Ноша была не очень тяжелой, но неудобной, об ногу билась. У входа в метро Макс отдал вторую сумку и сунул в карман деньги на входной билет на рынок.
– С рук не бери, в кассах сейчас очереди уже нет, – сказал он. – Передашь ребятам, что вьетнамцы подняли цену на червонец.
Макс швырнул несколько мелких купюр нищенке, одетой в рваный и грязный болоневый плащ и обутой в дырявые тапочки со стоптанными задниками. Голые ноги ее покрывали синие узлы вен.
С двумя сумками идти было удобнее, хоть и тяжелее. И постоянно стукаешься ими об такие же сумки в руках других людей. Такое впечатление, что вся страна кинулась в торговлю. Синтетические сумки стали символом эпохи «купи-продай».
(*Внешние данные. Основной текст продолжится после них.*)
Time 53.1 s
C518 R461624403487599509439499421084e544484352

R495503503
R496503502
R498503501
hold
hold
В вагонах орудовали другие нищие – «говорящие». На «Чеховской» вошла цыганка с выводком мал-мала-меньше. С тем неповторимым цыганским произношением – акцент не акцент, а будто преднамеренное коверканье слов, – оттарабанила речь и пошла по вагону, собирая деньги и останавливаясь перед теми, кому надо было особое напоминание. Почти все ее остановки оправдывались. Обобранные люди, видимо, еле сводящие концы с концами, кривились, точно сами забрали у кого-то последнее. Дети терроризировали неохваченных мамашей: подойдут к женщине или мужчине и молча дергают за одежду, глядя прямо в глаза. Работали неспешно, но за перегон прочесали весь вагон.
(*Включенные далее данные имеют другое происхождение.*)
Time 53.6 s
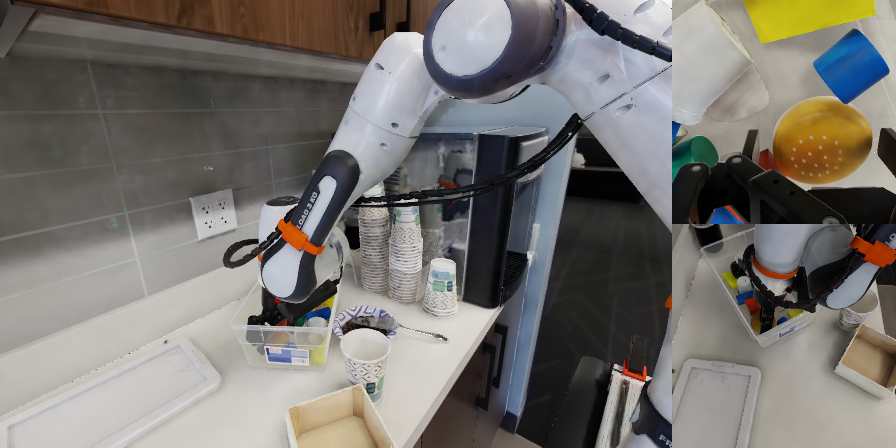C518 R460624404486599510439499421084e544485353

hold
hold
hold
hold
В переходе с «Боровицкой» на «Библиотеку Ленина» трудились старушки. Одна, сухонькая, подвижная, шла навстречу потоку и требовательно протягивала руку. Получив купюру, быстро прятала внутрь своих черных одежек, которых было много, наверное, весь свой гардероб напялила. Другая, тоже худая, сидела на раскладном стульчике у стены и держала на коленях картонную коробку из-под обуви с двумя крошечными котятами и картонкой с довольно грамотной просьбой подать на корм животным. Котятам на неделю хватило бы пакета молока. Почти у эскалатора, мешая пройти, стояла толстая тетка с раздутой, сырой физиономией, будто всю ночь пила воду. Эта просила на лечение. Конечно, простоишь в такой толчее и духоте несколько часов – никакого здоровья не останется.
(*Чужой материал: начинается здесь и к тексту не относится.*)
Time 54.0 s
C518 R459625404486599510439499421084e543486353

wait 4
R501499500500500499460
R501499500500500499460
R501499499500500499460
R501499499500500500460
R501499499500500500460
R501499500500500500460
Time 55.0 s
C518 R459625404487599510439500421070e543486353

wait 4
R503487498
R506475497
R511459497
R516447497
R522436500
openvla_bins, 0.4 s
На «Спортивной» по центру зала стояли перекупщики, предлагали входные билеты на рынок «почти задаром и без очереди». Кое-кто покупал у них. Рынок, можно сказать, начинался прямо от выхода из метро. Слева и справа выстроились в изломанные шеренги сручники и чего только не предлагали. Нищих было столько, что перестаешь их замечать.
В кассах, действительно, не было очереди. Работало их несколько, обслуживали быстро. Билеты рвали мордовороты с синими выписками из уголовного кодекса на здоровых лапищах. От них несло свежим перегаром, но на ногах стояли твердо. Между высоченным забором из металлических прутьев и началом торговых рядов было свободное пространство шириной метров в десять, словно для разгона. Разбежался и вклинился в поток, который сдавливает со всех сторон и несет за собой, успевай только ноги переставлять, иначе затопчут.